Placa anunciando o fechamento de parques nacionais por conta da paralisação do governo em frente ao Capitólio, Washington (Kevin Lamarque/Reuters)
Da Redação
Publicado em 14 de outubro de 2013 às 16h35.
Londres - Renegar suas obrigações de dívida faria dos EUA o primeiro grande governo ocidental inadimplente desde a Alemanha nazista 80 anos atrás.
A Alemanha interrompeu pagamentos de empréstimos de longo prazo unilateralmente em 6 de maio de 1933, três meses após Adolf Hitler ser alçado ao cargo de chanceler. A moratória ajudou a cimentar a base do poder de Hitler, na sequência de anos de instabilidade política, em um momento em que a República de Weimar lutava contra dívidas esmagadoras.
“Esses geralmente são eventos econômicos catastróficos”, disse o professor Eugene N. White, historiador econômico da Universidade Rutgers em New Brunswick, Nova Jersey. “Não há final feliz”.
As reparações de dívidas acumuladas na Alemanha, que em 1913 era a terceira maior economia do mundo, provocaram hiperinflação, empréstimos, impasses políticos, que levaram os nazistas ao poder, e à moratória. Isso mostra o quanto um endividamento excessivo acarreta resultados imprevisíveis, como a guerra civil e o despotismo que devastaram Florença depois que Eduardo III da Inglaterra recusou-se a pagar suas obrigações com os bancos da cidade-estado em 1339, e a Revolução Francesa de 1789, resultante das moratórias da coroa em 1770 e 1788.
O fracasso da maior economia do mundo em pagar sua dívida em um mundo interconectado e globalizado pode provocar uma série de consequências devastadoras que poderiam respingar em mercados de ações do Brasil a Zurique e levar o mercado de US$ 5 trilhões em empréstimos apoiados em títulos do Tesouro a um impasse. Os custos de empréstimos subiriam, o papel do dólar como moeda de reserva do mundo estaria em dúvida e os EUA e as economias mundiais correriam o risco de mergulhar em uma recessão -- e potencialmente em uma depressão.
Conversas no Senado
Os líderes de ambos os partidos no Senado estão negociando para evitar uma moratória dos EUA após a perda da autoridade para tomar empréstimos, que terá efeito em 17 de outubro, enquanto os senadores bloqueiam a legislação para evitar que isso ocorra e as conversas entre a Casa Branca e os republicanos chegam a um impasse. Legisladores democratas disseram em 12 de outubro que a falta de movimento pode ter um efeito nos mercados financeiros.
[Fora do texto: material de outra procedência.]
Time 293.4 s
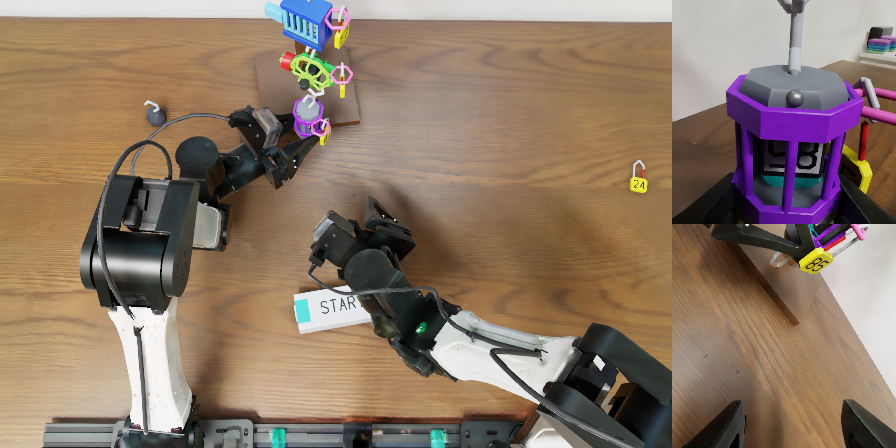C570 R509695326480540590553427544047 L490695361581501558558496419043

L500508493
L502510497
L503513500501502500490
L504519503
Após 17 de outubro, os EUA terão US$ 30 bilhões a mais de receita entrante e começariam a deixar de honrar pagamentos em algum momento entre 22 e 31 de outubro, segundo o Departamento de Orçamento do Congresso.
Devedor em série
Em 1922, a Alemanha, que cambaleava sob o peso de 132 bilhões de marcos ouro em reparações de guerra e não tinha permissão para exportar para os mercados vitoriosos, era um devedor em série, segundo Albrecht Ritschl, professor de História Econômica na London School of Economics. Isso forçou o país a tomar empréstimos para pagar seus credores, no que Ritschl chama de esquema Ponzi.
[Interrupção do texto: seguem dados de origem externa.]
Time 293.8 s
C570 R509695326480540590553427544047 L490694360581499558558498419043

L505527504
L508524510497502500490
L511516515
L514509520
“As reparações estiveram no coração do problema nos anos entre guerras”, disse Ritschl em uma entrevista por telefone. “A grande questão é por que alguém emprestou um centavo para a Alemanha com aquilo tudo que havia sobre ela. Devem ter suposto que as reparações acabariam sumindo”.
Enquanto uma empresa inadimplente pode deixar o negócio, ser dividida, vendida a um concorrente ou até mudar sua forma, com governos inadimplentes é diferente. A Alemanha de Weimar adiou pagamentos, interrompeu transferências, reformou a moeda e depreciou dívidas, enxugando uma série de acordos de seus credores antes de os nazistas repudiarem as obrigações em 1933.
Os devedores em série Argentina e Grécia conservaram independência política, se não econômica. O país da América Latina não cumpriu seus compromissos cinco vezes desde 1951 e em 2001 ganhou o recorde da maior reestruturação da história, uma distinção que manteve até ser ultrapassada pela Grécia em 2012. Os detentores de títulos da dívida da Argentina ainda estão processando o país nos tribunais.
“A única situação que realmente tem paralelo com a situação dos EUA no momento é a situação dos EUA”, disse Ritschl, da LSE. “Não há realmente nenhuma dúvida sobre a solvência do Tesouro dos EUA”.